The idea that people are more important than things is too obvious to serve as a foundation. It fails as a slogan and struggles as a principle. The modern world doesn’t so much argue with this truth as it simply bypasses it. We have built conditions where our focus shifts almost automatically toward what can be measured, compared, and accumulated. Things are convenient. We are not.
The Logic of Function
Things are easier to deal with because they are invulnerable. They do not suffer, they do not die, and they require no empathy. They are replaceable. Gradually, this “logic of objects” becomes our logic for treating one another—especially within large systems where we are reduced to functions, resources, or metrics.
The substitution happens quietly.

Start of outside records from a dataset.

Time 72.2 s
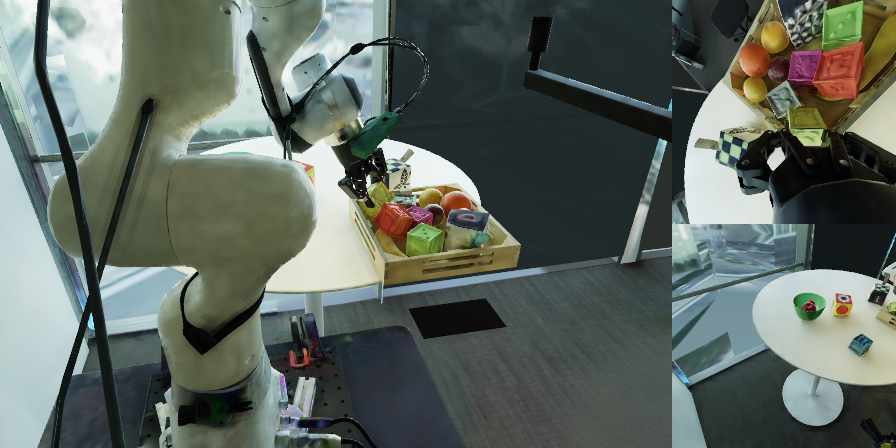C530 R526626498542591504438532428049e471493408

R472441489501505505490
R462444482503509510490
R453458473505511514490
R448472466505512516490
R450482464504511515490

Things begin to serve as the scaffolding for our self-worth. Through them, we try to validate our right to exist: to be useful, successful, relevant, and compliant.
At this point, we stop owning our assets and start serving them. Health becomes raw material for work. Relationships become the price of stability. Life becomes an investment in an idea, a structure, or a future that is always just out of reach.
The Symmetry of Devaluation
A crucial point: the devaluation of others almost never exists apart from the devaluation of oneself. It is a symmetrical process. You cannot treat a human being as a disposable resource and still maintain genuine self-respect—even if, on the surface, everything seems under control. If value is defined by utility, it is always conditional. Today you are needed; tomorrow you are not.
In this sense, pleas to “value human life” often feel powerless. We regularly surrender the value of our own lives—not always by choice, but often under the pressure of systems, circumstances, or fear. This isn’t a question of morality; it’s a question of inner grounding. Until we recognize our own life as an unconditional value, we remain incapable of seeing that same value in others.
A Life Non-Negotiable
The way out is neither collective nor ideological. It doesn’t lie in the right words or shared goals. It is only possible as an individual reassessment: the recognition of one’s own life as non-negotiable, non-servant, and non-auxiliary.
Only from this vantage point does a different relationship with our neighbor become possible—not as a tool, not as a backdrop for our own survival, and not as a competitor in a world of scarcity. Then, the very logic of our goals shifts: not “let everyone suffer but me,” and not “I shall suffer for the sake of a higher meaning,” but a search for forms of living where suffering is no longer a requirement for belonging.
This is not a utopia or a prescription. It is a reminder: if we once again become more important than what we produce, own, or represent, things automatically find their rightful place. Useful. Secondary. Subservient.